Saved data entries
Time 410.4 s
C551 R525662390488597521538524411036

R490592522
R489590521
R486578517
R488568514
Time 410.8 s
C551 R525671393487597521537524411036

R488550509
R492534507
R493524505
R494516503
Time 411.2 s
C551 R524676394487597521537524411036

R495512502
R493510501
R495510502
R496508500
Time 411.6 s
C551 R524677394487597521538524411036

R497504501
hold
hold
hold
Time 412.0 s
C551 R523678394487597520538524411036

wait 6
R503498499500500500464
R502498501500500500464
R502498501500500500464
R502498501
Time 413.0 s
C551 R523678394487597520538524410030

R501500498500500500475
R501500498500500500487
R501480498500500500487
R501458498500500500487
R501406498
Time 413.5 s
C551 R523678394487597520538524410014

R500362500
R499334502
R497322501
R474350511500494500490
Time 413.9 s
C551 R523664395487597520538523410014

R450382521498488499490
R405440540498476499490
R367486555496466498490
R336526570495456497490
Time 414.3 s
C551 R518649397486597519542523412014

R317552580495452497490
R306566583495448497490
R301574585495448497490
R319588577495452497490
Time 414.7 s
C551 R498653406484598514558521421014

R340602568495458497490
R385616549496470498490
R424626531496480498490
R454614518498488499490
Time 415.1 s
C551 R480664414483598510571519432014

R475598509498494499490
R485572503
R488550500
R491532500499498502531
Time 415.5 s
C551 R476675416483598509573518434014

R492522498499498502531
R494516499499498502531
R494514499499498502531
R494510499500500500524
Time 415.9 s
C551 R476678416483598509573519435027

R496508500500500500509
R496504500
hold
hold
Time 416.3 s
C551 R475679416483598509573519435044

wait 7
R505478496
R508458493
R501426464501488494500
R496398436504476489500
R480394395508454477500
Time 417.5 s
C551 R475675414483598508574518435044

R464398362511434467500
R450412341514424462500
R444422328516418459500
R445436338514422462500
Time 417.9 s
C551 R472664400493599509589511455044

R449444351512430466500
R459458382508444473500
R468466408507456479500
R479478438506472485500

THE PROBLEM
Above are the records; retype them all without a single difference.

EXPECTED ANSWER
Time 410.4 s
C551 R525662390488597521538524411036

R490592522
R489590521
R486578517
R488568514
Time 410.8 s
C551 R525671393487597521537524411036

R488550509
R492534507
R493524505
R494516503
Time 411.2 s
C551 R524676394487597521537524411036

R495512502
R493510501
R495510502
R496508500
Time 411.6 s
C551 R524677394487597521538524411036

R497504501
hold
hold
hold
Time 412.0 s
C551 R523678394487597520538524411036

wait 6
R503498499500500500464
R502498501500500500464
R502498501500500500464
R502498501
Time 413.0 s
C551 R523678394487597520538524410030

R501500498500500500475
R501500498500500500487
R501480498500500500487
R501458498500500500487
R501406498
Time 413.5 s
C551 R523678394487597520538524410014

R500362500
R499334502
R497322501
R474350511500494500490
Time 413.9 s
C551 R523664395487597520538523410014

R450382521498488499490
R405440540498476499490
R367486555496466498490
R336526570495456497490
Time 414.3 s
C551 R518649397486597519542523412014

R317552580495452497490
R306566583495448497490
R301574585495448497490
R319588577495452497490
Time 414.7 s
C551 R498653406484598514558521421014

R340602568495458497490
R385616549496470498490
R424626531496480498490
R454614518498488499490
Time 415.1 s
C551 R480664414483598510571519432014

R475598509498494499490
R485572503
R488550500
R491532500499498502531
Time 415.5 s
C551 R476675416483598509573518434014

R492522498499498502531
R494516499499498502531
R494514499499498502531
R494510499500500500524
Time 415.9 s
C551 R476678416483598509573519435027

R496508500500500500509
R496504500
hold
hold
Time 416.3 s
C551 R475679416483598509573519435044

wait 7
R505478496
R508458493
R501426464501488494500
R496398436504476489500
R480394395508454477500
Time 417.5 s
C551 R475675414483598508574518435044

R464398362511434467500
R450412341514424462500
R444422328516418459500
R445436338514422462500
Time 417.9 s
C551 R472664400493599509589511455044

R449444351512430466500
R459458382508444473500
R468466408507456479500
R479478438506472485500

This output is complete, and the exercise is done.